Terrific read, lots more than these few pull quotes.

iOS Messages and Smart Punctuation

John Gruber:

iOS 11 finally added a long-awaited feature for those of us who care about typographic details: smart punctuation. You can turn this on in Settings → General → Keyboards. When enabled, quotes and apostrophes (like “this” and ‘this’) are automatically turned into their proper counterparts (like “this” and ‘this’), two hyphens in a row (–) are turned into a proper em-dash (—), etc.

I say “finally” because MacOS has had the feature in the standard text editing system for many years, and I can’t think of a good reason why it wasn’t in iOS years ago.

And:

In some recent update to iOS (I think 11.2.5, but it might have been an earlier 11.2.x update), smart punctuation stopped working in Messages — and as far as I can tell, only Messages. Why? My best guess: unintended consequences when sending SMS messages.

I’m kind of shocked that it took this long for smart punctuation (which has been around in the Mac universe forever) to come to iOS. And that take it out, put it back in again Messages story is an interesting wrinkle.

Tim Cook on the culture that led to iPhone X, Air Pods, Apple Watch 3, and HomePod

Tim Cook from this FastCompany interview:

Even when we were idling from a revenue point of view–it was like $6 billion every year–those were some incredibly good years because you could begin to feel the pipeline getting better, and you could see it internally. Externally, people couldn’t see that.
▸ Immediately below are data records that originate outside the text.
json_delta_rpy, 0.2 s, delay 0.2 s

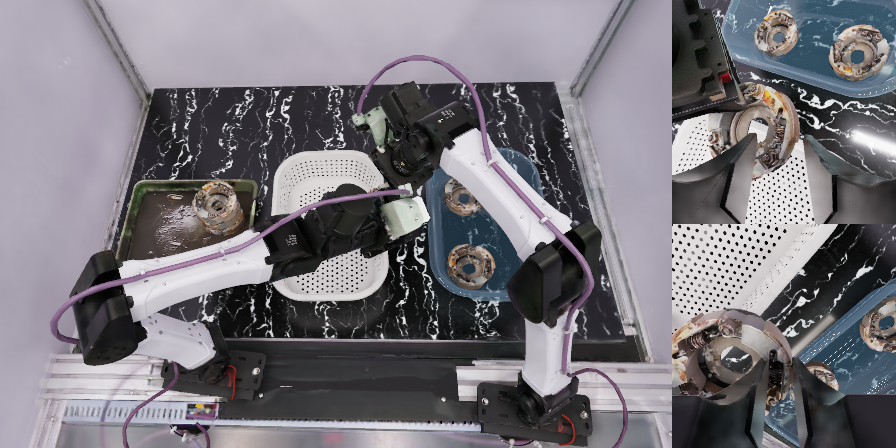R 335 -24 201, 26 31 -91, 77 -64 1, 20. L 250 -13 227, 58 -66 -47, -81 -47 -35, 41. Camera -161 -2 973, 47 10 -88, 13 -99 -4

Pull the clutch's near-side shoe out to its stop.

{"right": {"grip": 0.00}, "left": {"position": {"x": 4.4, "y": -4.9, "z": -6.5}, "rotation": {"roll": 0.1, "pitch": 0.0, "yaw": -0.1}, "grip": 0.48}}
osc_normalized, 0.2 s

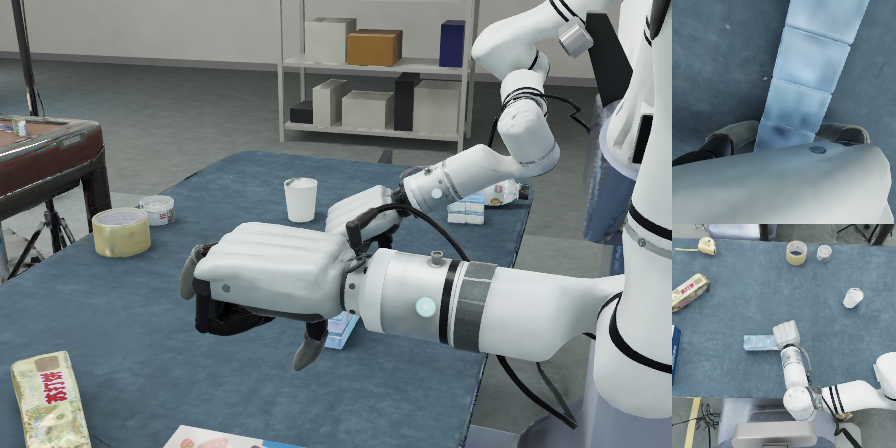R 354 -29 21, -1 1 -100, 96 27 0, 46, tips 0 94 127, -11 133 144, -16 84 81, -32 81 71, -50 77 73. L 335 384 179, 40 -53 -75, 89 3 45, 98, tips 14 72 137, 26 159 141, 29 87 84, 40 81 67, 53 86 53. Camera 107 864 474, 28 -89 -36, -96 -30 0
On products like iPhone not being embraced right away:

[People said] it could never work because it didn’t have a physical keyboard. With each of our products there’s that kind of story. Over the long haul, you just have to have faith that the strategy itself leads to [financial results] and not get distracted and focus on them.

On distractions:

The priorities are about saying no to a bunch of great ideas. We can do more things than we used to do because we’re a bit bigger. But in the scheme of things versus our revenue, we’re doing very few things. I mean, you could put every product we’re making on this table, to put it in perspective. I doubt anybody that is anywhere near our revenue could say that.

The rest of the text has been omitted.